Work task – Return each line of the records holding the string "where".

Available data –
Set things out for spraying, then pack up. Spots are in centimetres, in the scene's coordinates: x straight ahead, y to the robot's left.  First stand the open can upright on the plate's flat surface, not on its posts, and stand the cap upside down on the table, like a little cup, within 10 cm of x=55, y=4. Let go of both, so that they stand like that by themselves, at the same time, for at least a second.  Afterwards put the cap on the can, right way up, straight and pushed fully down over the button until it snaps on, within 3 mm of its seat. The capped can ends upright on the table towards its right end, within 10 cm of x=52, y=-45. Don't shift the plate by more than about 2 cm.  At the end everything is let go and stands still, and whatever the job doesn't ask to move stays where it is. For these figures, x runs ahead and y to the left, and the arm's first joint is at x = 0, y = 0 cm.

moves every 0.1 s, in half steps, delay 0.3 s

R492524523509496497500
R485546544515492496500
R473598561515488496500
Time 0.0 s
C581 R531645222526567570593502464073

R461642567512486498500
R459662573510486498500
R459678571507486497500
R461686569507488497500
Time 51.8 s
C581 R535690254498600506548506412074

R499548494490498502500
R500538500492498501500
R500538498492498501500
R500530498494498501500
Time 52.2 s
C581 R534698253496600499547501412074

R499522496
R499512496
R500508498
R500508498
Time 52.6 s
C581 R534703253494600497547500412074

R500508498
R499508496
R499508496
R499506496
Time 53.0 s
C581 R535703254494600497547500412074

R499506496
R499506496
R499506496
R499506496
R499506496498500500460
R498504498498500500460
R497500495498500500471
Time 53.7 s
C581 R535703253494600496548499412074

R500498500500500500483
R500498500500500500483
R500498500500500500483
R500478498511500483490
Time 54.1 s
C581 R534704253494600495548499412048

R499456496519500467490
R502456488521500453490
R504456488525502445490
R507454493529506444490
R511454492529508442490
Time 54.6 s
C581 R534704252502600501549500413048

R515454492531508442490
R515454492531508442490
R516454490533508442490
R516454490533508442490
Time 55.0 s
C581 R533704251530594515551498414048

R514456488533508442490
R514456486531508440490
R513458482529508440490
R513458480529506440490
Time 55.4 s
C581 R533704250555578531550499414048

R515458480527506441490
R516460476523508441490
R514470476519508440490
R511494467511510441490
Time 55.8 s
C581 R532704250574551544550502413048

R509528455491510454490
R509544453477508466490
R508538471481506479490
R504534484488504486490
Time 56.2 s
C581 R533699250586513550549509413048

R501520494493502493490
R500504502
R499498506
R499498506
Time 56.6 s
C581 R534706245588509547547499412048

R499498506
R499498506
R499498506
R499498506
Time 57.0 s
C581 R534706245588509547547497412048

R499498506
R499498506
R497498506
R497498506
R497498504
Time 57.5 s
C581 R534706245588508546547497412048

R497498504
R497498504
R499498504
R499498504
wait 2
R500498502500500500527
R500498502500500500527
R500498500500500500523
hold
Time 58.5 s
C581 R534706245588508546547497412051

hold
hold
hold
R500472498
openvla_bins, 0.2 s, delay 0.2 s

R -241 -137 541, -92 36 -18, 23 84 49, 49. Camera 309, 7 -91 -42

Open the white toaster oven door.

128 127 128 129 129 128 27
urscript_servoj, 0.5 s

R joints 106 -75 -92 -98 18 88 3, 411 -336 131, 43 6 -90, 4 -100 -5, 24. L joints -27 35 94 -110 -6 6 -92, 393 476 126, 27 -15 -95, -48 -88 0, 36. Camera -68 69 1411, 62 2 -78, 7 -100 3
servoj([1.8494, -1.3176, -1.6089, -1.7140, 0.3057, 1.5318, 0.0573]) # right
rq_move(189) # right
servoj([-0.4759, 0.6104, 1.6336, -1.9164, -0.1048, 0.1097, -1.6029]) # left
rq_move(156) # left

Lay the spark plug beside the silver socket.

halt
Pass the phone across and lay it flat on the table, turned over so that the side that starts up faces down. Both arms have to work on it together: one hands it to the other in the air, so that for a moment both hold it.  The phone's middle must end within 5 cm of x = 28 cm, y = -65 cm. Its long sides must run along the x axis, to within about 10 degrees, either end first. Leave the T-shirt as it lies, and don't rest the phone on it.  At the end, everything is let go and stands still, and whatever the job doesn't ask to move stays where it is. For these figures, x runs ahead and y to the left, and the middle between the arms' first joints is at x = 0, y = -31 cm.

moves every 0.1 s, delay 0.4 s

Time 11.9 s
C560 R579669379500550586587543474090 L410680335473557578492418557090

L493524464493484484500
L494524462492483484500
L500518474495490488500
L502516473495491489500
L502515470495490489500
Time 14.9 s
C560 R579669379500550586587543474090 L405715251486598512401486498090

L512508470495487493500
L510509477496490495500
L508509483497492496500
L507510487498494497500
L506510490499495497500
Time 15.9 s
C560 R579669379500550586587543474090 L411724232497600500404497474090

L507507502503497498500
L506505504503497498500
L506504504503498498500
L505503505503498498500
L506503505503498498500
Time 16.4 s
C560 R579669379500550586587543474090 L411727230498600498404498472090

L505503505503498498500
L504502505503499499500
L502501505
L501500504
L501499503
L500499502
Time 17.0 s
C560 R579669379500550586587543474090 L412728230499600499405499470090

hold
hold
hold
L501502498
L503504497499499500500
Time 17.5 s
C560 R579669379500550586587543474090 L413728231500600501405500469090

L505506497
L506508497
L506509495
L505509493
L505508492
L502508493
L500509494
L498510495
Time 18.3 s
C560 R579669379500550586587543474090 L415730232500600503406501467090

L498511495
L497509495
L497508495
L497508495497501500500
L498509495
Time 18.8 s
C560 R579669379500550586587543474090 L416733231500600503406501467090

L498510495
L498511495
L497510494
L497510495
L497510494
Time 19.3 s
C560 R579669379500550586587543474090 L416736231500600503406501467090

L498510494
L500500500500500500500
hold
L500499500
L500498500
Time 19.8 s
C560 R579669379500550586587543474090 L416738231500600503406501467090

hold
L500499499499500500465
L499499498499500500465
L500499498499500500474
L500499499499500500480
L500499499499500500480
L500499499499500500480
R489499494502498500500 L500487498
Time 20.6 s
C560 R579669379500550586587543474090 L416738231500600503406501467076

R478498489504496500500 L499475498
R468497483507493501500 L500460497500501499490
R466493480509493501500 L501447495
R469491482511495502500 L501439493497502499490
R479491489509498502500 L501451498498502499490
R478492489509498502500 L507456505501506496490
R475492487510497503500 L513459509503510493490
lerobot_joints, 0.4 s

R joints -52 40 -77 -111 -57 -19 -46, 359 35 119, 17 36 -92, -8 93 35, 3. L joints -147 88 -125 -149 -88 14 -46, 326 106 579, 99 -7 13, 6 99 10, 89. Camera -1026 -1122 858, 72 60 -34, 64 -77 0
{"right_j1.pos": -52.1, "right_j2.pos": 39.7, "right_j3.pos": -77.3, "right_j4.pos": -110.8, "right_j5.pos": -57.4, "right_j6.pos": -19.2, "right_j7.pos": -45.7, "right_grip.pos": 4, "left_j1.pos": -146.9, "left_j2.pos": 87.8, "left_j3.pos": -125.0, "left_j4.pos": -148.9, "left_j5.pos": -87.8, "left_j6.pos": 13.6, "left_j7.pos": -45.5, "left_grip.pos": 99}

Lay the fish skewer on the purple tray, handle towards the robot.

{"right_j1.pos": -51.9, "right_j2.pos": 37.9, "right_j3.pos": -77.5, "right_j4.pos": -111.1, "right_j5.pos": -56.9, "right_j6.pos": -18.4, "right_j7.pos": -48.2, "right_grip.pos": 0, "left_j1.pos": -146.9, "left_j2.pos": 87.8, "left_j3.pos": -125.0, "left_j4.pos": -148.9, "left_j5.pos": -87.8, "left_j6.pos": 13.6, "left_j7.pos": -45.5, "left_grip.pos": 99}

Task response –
Set things out for spraying, then pack up. Spots are in centimetres, in the scene's coordinates: x straight ahead, y to the robot's left.  First stand the open can upright on the plate's flat surface, not on its posts, and stand the cap upside down on the table, like a little cup, within 10 cm of x=55, y=4. Let go of both, so that they stand like that by themselves, at the same time, for at least a second.  Afterwards put the cap on the can, right way up, straight and pushed fully down over the button until it snaps on, within 3 mm of its seat. The capped can ends upright on the table towards its right end, within 10 cm of x=52, y=-45. Don't shift the plate by more than about 2 cm.  At the end everything is let go and stands still, and whatever the job doesn't ask to move stays where it is. For these figures, x runs ahead and y to the left, and the arm's first joint is at x = 0, y = 0 cm.
Pass the phone across and lay it flat on the table, turned over so that the side that starts up faces down. Both arms have to work on it together: one hands it to the other in the air, so that for a moment both hold it.  The phone's middle must end within 5 cm of x = 28 cm, y = -65 cm. Its long sides must run along the x axis, to within about 10 degrees, either end first. Leave the T-shirt as it lies, and don't rest the phone on it.  At the end, everything is let go and stands still, and whatever the job doesn't ask to move stays where it is. For these figures, x runs ahead and y to the left, and the middle between the arms' first joints is at x = 0, y = -31 cm.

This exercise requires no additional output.